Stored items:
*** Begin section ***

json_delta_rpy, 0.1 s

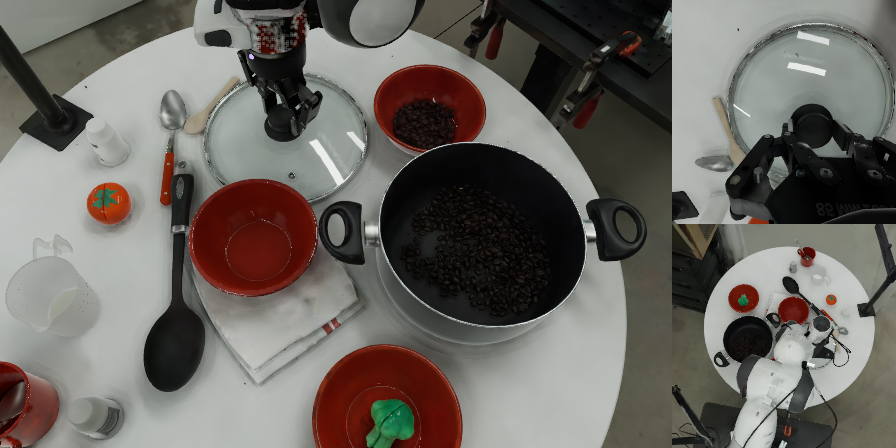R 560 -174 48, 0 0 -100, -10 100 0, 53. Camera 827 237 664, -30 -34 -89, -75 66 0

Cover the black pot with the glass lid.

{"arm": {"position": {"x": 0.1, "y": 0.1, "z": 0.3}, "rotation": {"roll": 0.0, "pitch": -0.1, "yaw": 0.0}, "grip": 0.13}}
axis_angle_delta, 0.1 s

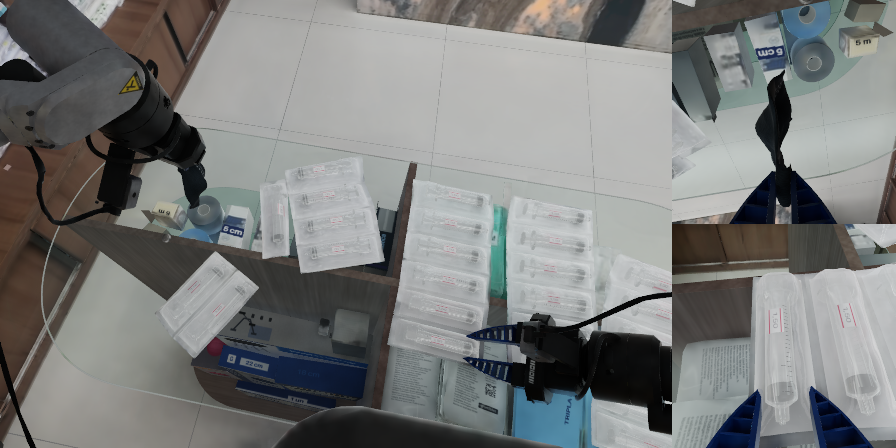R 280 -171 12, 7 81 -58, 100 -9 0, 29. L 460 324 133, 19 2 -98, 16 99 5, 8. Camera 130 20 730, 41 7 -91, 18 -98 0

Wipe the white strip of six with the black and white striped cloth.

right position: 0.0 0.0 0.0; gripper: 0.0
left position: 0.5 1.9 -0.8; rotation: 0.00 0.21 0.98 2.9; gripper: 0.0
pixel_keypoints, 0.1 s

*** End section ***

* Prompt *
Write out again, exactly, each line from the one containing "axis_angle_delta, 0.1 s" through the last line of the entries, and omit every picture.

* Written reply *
axis_angle_delta, 0.1 s

R 280 -171 12, 7 81 -58, 100 -9 0, 29. L 460 324 133, 19 2 -98, 16 99 5, 8. Camera 130 20 730, 41 7 -91, 18 -98 0

Wipe the white strip of six with the black and white striped cloth.

right position: 0.0 0.0 0.0; gripper: 0.0
left position: 0.5 1.9 -0.8; rotation: 0.00 0.21 0.98 2.9; gripper: 0.0
pixel_keypoints, 0.1 s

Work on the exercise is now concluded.